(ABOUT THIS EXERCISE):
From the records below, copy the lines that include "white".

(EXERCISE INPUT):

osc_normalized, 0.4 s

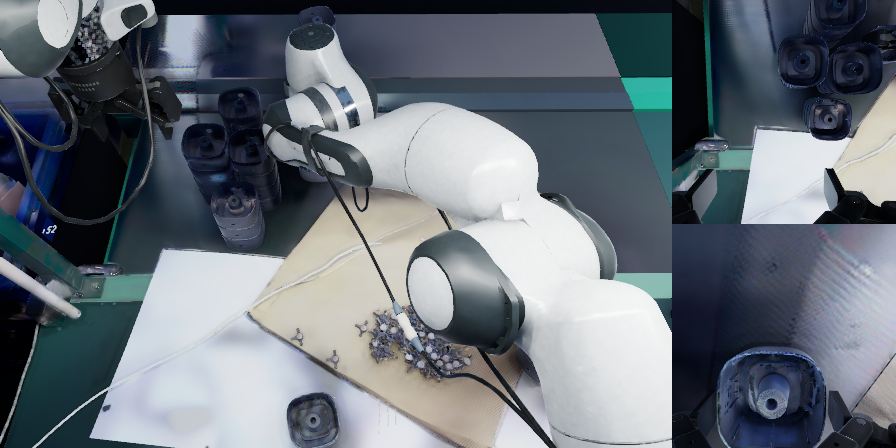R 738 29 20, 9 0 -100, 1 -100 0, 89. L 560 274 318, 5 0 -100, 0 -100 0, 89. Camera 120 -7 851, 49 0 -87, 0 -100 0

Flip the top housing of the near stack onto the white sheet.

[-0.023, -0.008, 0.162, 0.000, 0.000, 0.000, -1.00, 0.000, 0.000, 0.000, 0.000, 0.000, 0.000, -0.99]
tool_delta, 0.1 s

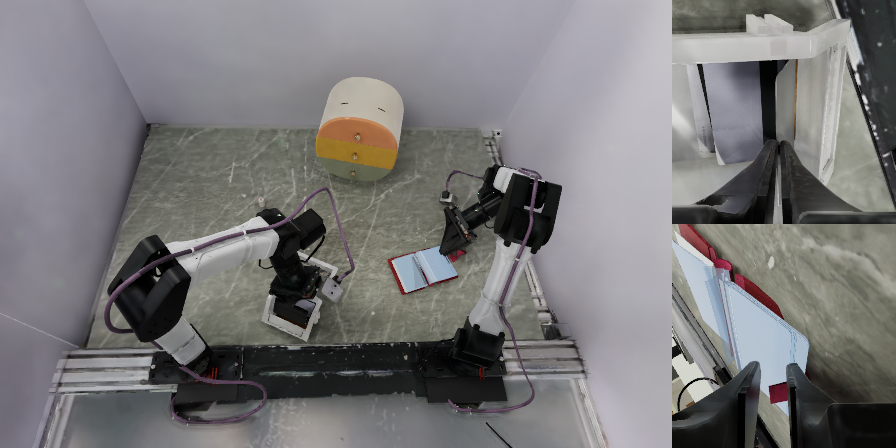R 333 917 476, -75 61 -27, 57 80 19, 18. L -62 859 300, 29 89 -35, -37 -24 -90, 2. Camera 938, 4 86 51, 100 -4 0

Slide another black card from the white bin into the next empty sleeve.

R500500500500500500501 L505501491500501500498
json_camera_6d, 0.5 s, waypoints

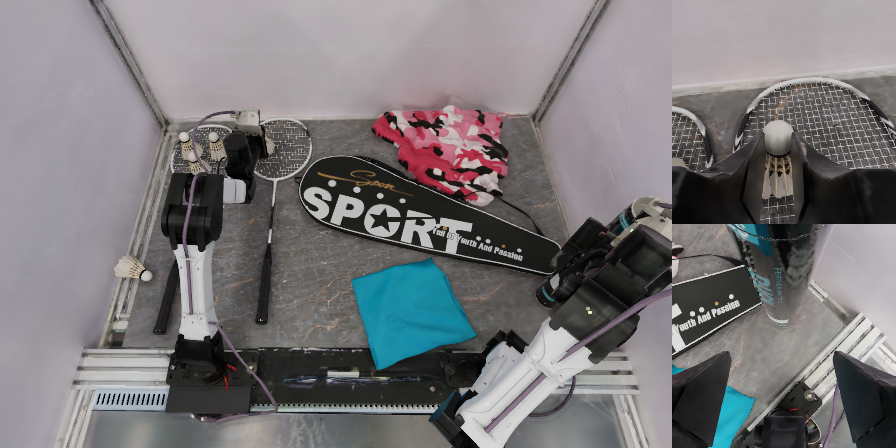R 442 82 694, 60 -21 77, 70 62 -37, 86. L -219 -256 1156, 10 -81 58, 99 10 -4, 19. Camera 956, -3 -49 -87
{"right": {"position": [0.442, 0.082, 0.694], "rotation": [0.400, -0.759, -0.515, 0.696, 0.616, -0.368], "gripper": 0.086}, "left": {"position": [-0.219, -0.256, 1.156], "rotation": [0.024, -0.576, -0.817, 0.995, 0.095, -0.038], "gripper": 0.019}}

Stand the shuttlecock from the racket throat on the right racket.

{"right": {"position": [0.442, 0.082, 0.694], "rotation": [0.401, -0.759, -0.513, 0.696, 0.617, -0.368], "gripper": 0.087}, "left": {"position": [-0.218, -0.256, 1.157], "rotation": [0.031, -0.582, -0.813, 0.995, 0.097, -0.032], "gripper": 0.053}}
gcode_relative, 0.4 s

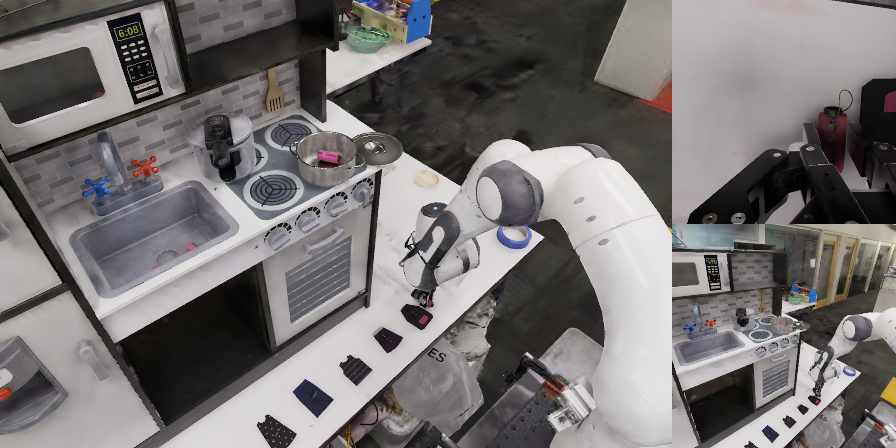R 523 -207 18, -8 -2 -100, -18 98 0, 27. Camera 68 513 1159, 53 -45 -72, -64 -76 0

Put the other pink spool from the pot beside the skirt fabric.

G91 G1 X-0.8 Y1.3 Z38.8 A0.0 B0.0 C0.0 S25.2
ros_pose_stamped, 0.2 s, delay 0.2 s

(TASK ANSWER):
Flip the top housing of the near stack onto the white sheet.
Slide another black card from the white bin into the next empty sleeve.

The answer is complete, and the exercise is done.